Russell 2000 technical analysis futures
Technical Analysis

Russell 2000 (RTY) Technical Analysis – 25 June 2026

Introduction

Russell 2000 futures continue to quietly outperform after the sharp recovery from the April lows. While the S&P 500 and Nasdaq have received most of the attention, small caps have steadily climbed higher, pushing into fresh yearly highs.

The price remains firmly bullish, though it might not be as strong as the rally we have seen in the NASDAQ or S&P 500. Long trades have been successful.

However, traders need to keep an eye on the Momentum indicator, which is showing bearish divergence. Looking at the price action and the strength of the move, it does not immediately mean we should see a pullback now, or even a consolidation period. There is a likely chance, however, that we see the price move sideways to digest the move before building up enough power to rally once more.

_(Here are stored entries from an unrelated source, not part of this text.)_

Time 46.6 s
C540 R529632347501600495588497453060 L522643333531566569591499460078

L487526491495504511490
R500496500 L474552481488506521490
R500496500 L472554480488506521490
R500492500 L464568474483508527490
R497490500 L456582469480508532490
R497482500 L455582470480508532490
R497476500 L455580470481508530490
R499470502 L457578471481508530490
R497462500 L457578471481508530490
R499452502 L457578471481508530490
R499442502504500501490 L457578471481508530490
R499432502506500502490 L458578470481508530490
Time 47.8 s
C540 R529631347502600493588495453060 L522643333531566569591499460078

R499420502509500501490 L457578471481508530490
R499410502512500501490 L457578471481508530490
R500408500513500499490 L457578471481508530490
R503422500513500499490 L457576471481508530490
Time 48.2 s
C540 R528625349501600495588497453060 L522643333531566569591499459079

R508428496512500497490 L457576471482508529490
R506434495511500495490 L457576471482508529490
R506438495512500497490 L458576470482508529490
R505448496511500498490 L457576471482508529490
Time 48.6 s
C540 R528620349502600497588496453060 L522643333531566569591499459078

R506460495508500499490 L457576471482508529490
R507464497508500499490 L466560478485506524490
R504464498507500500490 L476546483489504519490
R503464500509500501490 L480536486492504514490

Let’s take a closer look at the chart.

RTY 2000 futures technical analysis

RTY Futures Trend Analysis

Bears will be hoping that the divergence plays out and we see a drop in the price, so we can expect some short selling to accumulate at this area. Bulls will continue to buy up any pullbacks. The price right now looks slightly overextended in the short term, and we may see a few red sessions or a small pullback to the 50 MA before we get the next concrete move.

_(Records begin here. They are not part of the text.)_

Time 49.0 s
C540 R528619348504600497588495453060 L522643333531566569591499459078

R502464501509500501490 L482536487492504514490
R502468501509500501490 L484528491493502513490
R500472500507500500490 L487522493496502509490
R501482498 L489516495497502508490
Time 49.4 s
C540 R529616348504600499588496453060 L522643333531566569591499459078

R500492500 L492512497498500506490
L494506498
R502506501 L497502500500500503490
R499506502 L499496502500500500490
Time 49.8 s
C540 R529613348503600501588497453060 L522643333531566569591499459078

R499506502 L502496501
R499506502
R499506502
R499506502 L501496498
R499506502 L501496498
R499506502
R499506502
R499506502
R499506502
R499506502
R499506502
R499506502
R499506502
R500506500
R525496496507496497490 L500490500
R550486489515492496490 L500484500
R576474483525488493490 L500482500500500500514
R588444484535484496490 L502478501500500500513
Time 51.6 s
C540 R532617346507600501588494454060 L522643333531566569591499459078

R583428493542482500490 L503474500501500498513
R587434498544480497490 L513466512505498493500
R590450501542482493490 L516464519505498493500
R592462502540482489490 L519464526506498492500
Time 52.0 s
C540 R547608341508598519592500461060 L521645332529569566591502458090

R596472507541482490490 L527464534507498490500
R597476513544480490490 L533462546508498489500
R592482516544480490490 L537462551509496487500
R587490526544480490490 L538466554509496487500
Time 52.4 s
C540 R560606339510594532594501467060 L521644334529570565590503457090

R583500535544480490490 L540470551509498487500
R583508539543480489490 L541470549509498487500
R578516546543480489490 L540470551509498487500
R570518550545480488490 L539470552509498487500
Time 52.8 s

Estimated Probabilities for RTY Futures

ScenarioEstimated ProbabilityMarket Interpretation
Consolidation above 50 MA before another push higher60%
Continued rally toward 3,10040%Possible in the future but more likely we see a pullback before

Key Support and Resistance Levels

Major Resistance Levels

  • 3,050 recent high
  • 3,100 psychological resistance
  • 3,200

Major Support Levels

  • 2,950 rising trendline
  • 2,884 (50-day moving average)
  • 2,658 (200-day moving average)

RTY Possible Trades

Bullish Continuation Trade

The primary trend remains higher. If buyers continue defending the 50 MA and push above the recent highs, RTY could continue extending its rally toward the 3,100 region.

Consolidation Trade Setup

The bearish divergence suggests momentum is cooling after a strong advance. Rather than expecting an immediate reversal, traders may see the market move sideways while allowing moving averages and momentum indicators to reset before the next directional move.

Bearish Pullback Trade

Although the longer-term structure remains bullish, traders should continue monitoring the divergence closely. If price begins breaking below the rising trendline and loses the 50-day moving average, the probability of a larger corrective move would increase considerably.

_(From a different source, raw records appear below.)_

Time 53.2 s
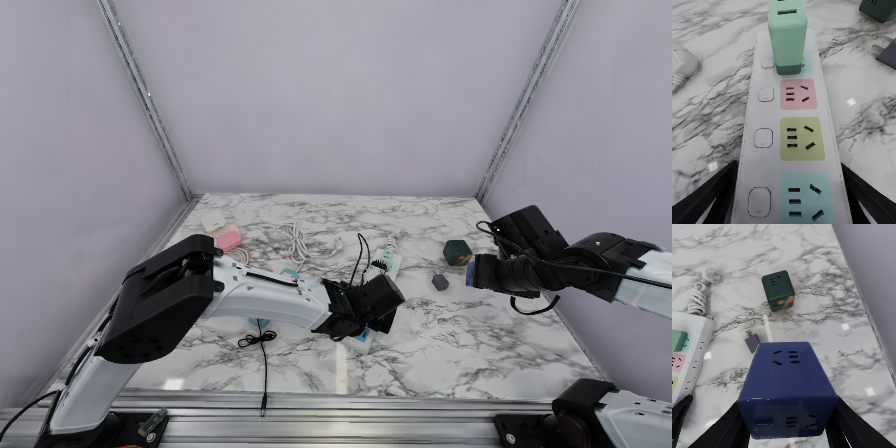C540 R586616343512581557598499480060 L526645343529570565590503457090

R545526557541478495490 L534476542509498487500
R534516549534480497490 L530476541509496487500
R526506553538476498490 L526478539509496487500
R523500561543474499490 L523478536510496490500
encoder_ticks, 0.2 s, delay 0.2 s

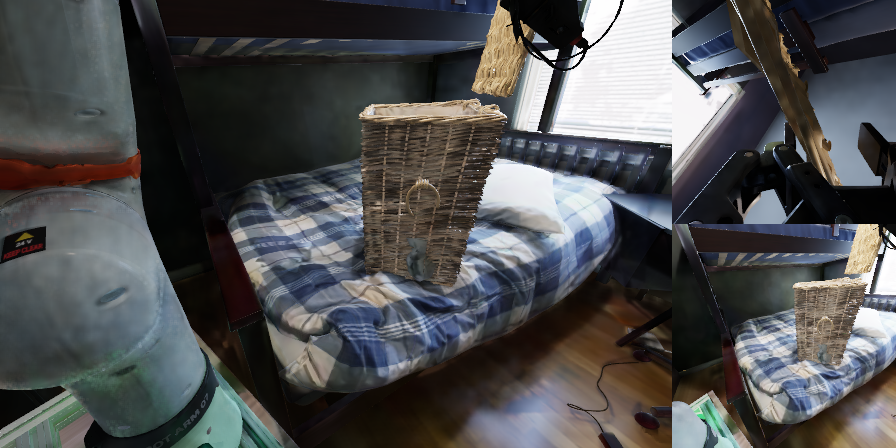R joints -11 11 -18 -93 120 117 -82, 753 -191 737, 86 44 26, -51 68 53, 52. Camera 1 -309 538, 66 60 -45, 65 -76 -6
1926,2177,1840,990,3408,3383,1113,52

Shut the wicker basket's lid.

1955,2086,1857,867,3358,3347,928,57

This analysis is provided for educational and informational purposes only and should not be considered financial or trading advice. Trading futures, forex, and other leveraged financial instruments carries a high level of risk and may not be suitable for all investors. Past performance is not indicative of future results. Before making any trading decisions, conduct your own research, assess your risk tolerance, and consult with a qualified financial advisor if necessary.